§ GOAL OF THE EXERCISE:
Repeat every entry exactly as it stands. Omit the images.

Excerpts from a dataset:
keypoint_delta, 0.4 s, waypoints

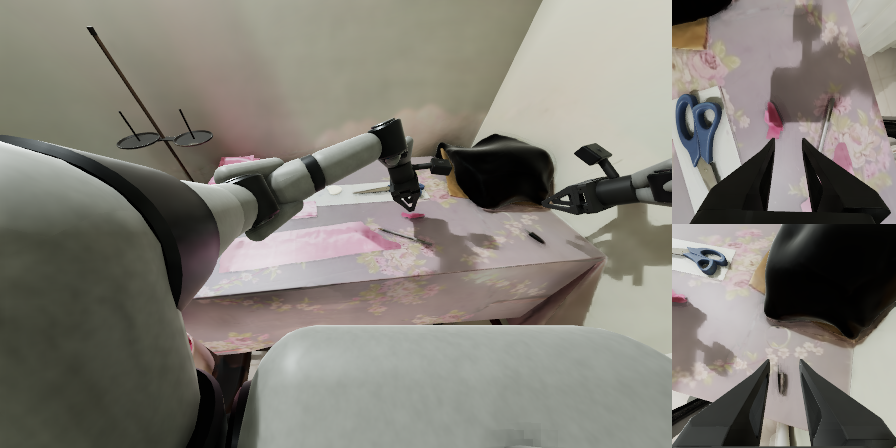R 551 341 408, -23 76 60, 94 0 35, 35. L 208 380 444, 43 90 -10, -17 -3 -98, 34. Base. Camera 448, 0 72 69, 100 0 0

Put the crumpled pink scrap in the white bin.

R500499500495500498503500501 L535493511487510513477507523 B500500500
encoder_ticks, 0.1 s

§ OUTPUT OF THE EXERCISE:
keypoint_delta, 0.4 s, waypoints

R 551 341 408, -23 76 60, 94 0 35, 35. L 208 380 444, 43 90 -10, -17 -3 -98, 34. Base. Camera 448, 0 72 69, 100 0 0

Put the crumpled pink scrap in the white bin.

R500499500495500498503500501 L535493511487510513477507523 B500500500
encoder_ticks, 0.1 s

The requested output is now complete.